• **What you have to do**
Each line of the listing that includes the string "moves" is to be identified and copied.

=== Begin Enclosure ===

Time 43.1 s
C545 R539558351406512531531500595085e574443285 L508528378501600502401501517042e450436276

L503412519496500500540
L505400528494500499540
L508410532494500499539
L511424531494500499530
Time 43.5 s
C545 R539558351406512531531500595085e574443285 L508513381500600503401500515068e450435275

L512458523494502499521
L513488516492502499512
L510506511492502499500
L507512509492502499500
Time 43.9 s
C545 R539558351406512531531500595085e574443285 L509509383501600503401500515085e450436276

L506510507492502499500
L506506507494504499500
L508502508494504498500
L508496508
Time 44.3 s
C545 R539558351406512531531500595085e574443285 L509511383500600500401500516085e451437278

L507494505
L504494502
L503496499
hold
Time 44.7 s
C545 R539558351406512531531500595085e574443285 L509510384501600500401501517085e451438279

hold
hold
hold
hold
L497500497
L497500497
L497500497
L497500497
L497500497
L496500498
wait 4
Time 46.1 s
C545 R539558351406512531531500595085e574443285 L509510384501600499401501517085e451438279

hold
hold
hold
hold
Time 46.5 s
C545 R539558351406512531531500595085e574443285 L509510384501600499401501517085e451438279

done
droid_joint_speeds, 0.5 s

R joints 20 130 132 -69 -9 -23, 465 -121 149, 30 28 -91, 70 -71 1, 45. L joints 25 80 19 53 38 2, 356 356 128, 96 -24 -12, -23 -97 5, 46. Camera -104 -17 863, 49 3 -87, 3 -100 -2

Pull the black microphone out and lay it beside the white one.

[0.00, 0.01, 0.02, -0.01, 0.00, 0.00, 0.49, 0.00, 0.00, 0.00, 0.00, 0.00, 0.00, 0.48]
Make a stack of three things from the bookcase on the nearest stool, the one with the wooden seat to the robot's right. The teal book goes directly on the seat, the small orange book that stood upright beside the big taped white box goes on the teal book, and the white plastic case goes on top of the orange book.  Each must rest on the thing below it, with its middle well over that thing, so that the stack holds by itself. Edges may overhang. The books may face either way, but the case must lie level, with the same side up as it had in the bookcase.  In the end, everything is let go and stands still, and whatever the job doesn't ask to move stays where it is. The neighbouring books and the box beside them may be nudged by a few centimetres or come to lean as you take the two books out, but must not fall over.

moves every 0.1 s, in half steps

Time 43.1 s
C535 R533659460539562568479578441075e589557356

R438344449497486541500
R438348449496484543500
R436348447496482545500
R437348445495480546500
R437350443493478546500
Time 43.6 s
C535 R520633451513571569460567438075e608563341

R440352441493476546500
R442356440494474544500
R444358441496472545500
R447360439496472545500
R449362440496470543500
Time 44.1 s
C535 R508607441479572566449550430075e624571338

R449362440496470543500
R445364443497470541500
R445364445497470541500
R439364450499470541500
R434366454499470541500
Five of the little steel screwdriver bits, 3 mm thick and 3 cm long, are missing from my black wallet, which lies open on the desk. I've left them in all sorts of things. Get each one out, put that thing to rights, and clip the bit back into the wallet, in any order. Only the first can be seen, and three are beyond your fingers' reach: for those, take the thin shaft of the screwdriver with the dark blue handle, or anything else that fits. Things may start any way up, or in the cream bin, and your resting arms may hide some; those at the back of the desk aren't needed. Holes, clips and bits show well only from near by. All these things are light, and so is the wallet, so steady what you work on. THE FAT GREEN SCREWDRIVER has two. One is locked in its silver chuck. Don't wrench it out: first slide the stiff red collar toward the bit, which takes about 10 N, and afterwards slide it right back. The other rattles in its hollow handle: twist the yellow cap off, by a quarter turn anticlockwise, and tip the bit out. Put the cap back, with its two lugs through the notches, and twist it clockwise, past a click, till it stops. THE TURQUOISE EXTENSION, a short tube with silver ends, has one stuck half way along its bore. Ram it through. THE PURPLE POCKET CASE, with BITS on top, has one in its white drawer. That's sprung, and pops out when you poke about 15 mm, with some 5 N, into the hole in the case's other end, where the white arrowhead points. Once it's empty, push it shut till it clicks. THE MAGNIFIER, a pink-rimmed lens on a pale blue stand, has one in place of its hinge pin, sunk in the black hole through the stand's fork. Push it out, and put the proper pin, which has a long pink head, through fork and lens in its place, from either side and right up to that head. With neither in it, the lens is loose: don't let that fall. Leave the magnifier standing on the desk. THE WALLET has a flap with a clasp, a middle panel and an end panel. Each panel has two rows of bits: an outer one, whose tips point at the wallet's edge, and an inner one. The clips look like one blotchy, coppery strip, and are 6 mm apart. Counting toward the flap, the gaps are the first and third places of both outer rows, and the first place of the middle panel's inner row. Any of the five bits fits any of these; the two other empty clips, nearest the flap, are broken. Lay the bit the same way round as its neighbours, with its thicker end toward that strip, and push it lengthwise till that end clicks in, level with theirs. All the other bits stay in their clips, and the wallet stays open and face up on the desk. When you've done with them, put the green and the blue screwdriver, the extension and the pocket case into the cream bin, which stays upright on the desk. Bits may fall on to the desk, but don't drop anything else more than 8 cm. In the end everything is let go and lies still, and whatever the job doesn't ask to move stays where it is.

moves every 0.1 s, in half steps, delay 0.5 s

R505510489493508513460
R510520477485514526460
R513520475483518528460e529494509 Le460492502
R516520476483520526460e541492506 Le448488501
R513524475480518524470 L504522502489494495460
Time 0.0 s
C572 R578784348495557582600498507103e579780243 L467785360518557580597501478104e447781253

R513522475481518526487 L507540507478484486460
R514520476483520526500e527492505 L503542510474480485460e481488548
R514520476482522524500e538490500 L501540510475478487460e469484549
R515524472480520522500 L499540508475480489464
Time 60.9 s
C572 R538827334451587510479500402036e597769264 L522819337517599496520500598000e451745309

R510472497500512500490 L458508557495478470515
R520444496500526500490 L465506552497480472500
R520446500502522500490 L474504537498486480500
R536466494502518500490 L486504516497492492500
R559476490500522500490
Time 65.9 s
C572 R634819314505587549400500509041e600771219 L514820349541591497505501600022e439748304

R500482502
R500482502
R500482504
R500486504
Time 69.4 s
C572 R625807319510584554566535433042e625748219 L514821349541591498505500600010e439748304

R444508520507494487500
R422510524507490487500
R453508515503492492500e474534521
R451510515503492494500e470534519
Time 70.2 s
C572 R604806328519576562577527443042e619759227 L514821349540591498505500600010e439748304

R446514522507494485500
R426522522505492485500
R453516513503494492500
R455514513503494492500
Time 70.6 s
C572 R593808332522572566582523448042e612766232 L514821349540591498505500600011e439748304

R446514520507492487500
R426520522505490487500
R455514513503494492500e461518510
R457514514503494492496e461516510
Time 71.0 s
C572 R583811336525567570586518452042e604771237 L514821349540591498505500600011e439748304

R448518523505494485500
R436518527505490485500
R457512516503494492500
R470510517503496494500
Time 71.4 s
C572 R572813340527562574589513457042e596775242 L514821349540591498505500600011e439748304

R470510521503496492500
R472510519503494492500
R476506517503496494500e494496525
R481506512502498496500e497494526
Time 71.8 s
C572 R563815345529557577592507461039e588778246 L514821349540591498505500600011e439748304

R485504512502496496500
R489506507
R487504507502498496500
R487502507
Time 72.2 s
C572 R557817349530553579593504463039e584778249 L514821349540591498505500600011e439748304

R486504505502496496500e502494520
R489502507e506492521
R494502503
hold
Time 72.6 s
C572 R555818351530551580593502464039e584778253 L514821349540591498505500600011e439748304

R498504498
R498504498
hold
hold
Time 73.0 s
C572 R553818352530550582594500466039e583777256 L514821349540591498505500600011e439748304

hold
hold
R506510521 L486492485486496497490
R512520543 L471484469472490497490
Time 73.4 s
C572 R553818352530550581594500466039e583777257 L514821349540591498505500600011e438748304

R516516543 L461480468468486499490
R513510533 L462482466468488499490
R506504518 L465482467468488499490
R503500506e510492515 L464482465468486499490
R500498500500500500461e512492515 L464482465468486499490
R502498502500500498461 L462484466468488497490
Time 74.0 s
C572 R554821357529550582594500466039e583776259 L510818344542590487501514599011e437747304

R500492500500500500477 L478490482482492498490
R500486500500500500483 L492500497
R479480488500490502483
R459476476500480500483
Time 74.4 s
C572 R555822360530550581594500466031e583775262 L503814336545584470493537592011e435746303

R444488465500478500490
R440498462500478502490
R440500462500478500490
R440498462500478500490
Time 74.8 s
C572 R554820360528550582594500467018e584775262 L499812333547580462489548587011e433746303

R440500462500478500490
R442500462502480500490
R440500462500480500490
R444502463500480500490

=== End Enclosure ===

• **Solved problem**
moves every 0.1 s, in half steps
moves every 0.1 s, in half steps, delay 0.5 s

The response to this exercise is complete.